And always, having “Society” looking at me, nuclear family relatives, as if they were watching a screen.

The only thing they were short of was popcorn, for them to enjoy "the moment".

I got chosen, every step of the way.

Now, I get to choose: I mean I get to feel that the path opening up is for me and to me, in feeling, in energy, and in vibration.

I have kept expanding, and expanding, and expanding. That’s what Indigos are about.

And I am like: “Habibi, I have expanded into this. Does my “expansion” fit your 'je ne sais qoui'?”

Do you see the colours of me, truly, madly, deeply? If not, please do us both a favor and remain hidden behind the veil.

And yet, should the colours of me resonate with your “I am”, boy, I hope you will have the veil dissolved and step forward, in no time!

Otherwise, “waking up” to and with someone whose vibration, frequency, and overall maniere doesn’t match our own… could be quite unpleasant, I am thinking to myself.

The spices of ourselves might change… and yet, I tend to firmly believe in the core of ourselves.

Who we are, what we are made of — that, my dearest, does not change.

To my belief, that is the core point around which the circle of life revolves. And that's what keeps relationships together: what we are made of.

And Love — the strongest vibration of them all.

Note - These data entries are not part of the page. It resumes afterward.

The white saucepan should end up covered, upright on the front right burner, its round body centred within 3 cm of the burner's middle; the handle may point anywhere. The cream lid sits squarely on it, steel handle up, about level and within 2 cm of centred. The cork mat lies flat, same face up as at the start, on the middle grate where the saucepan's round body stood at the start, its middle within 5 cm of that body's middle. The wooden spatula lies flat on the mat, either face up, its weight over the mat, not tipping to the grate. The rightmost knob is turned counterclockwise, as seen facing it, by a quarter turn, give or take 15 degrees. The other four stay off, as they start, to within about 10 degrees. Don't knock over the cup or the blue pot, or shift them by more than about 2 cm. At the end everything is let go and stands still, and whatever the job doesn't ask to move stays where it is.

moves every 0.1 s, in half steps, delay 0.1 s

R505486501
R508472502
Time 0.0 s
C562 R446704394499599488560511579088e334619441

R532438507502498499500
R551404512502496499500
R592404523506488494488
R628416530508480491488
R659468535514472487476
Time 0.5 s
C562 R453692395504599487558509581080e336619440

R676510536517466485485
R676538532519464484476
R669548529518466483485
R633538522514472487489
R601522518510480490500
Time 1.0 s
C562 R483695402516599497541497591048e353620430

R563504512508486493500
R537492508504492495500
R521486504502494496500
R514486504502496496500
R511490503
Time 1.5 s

As I was saying, in Damascus, the guy shows up to the girl’s father and tells him: I am into your daughter. They get engaged. While engaged, they get acquainted. Should everything work out well, they go on with the marriage procedures.

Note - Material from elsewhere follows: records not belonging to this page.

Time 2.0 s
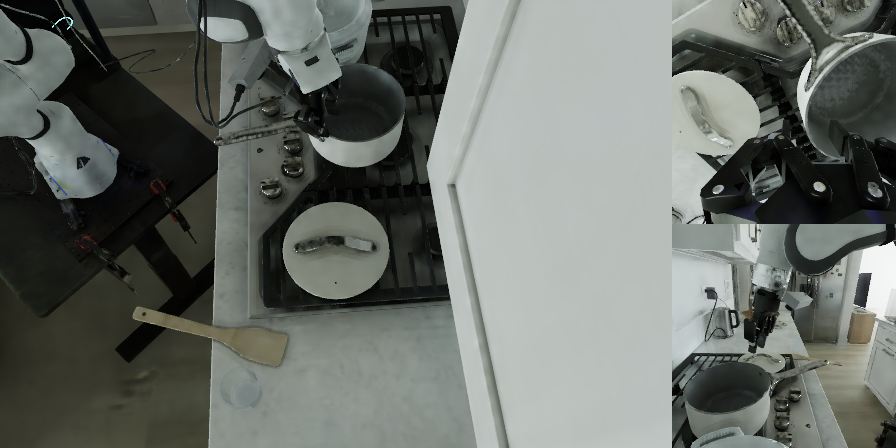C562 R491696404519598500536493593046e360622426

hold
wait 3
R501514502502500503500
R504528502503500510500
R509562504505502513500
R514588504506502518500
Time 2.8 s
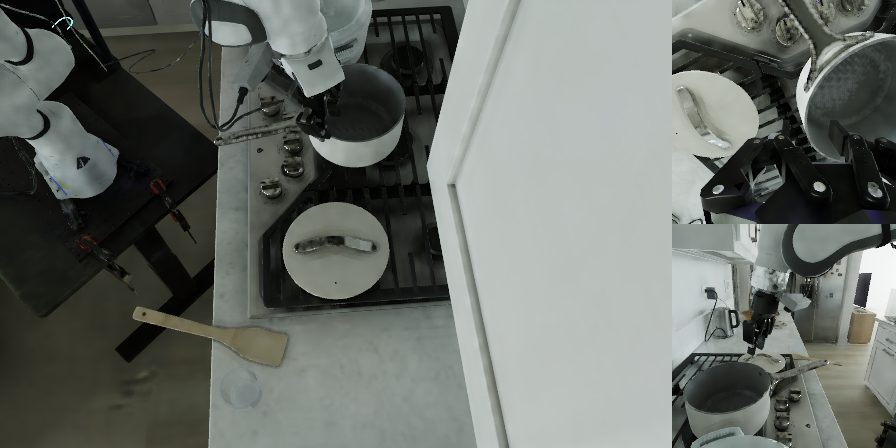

In Romania, allegedly, they get acquainted, if possible first physical, afterward they discuss the rest of what is basic. He gets to knock all the nails out of her body, if he is willing to show up for a second, or third meeting, they are in a liaison. Then they get to move together. The guy has to make sure that he gets along with her. And if he’s rich, he has to make sure he doesn’t invest in any wrong places. In the meanwhile, she is supposed to succumb and give all of her self and sexuality. And she is supposed to love him for who he is and want nothing in return. And yes, he can take his time in honoring her in terms of appreciation, comfort, and finances. For -- he can’t take such an important risk. And should she stem from a family of heritage, that would mean that she has given away codes of light of hundreds and hundreds of years...

But then, there was this time when a Damascene had asked her: When are you buying a house? How much do you earn per month?

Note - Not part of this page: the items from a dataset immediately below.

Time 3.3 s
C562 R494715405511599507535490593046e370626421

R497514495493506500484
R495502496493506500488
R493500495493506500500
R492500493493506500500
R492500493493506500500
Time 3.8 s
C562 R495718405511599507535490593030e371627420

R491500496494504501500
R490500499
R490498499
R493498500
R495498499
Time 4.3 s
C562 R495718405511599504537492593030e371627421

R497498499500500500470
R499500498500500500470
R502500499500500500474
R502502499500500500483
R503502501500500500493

My dearest, a guy has to know 100% who he is thinking of committing to. The possible European citizenship is also in the house. Sway! Good deal, my dearest. Good deal!

(Dear reader, thank you for bearing with my tone of voice. I am trying to make a point.)

I can’t say what has made (some men) turn into such … but, for me, and this post is personal, it’s about me, the past decade was about female-men, not men-men, when it came to my life.

Female-men craving to be wooed. It could have been my personal wound: my being the daughter of a narcissistic mum must have triggered the aforementioned loop, I am thinking to myself. And yet, I can't be sure of it.

I don’t know what a man-man is about, the "I’ll take care of you, my babe", kind of man. The kind we watch on screens and read about in books.

Nevertheless, I have been blessed: my life is abundant with colourful soul roses, worldwide. I truly am blessed for my Soul Family.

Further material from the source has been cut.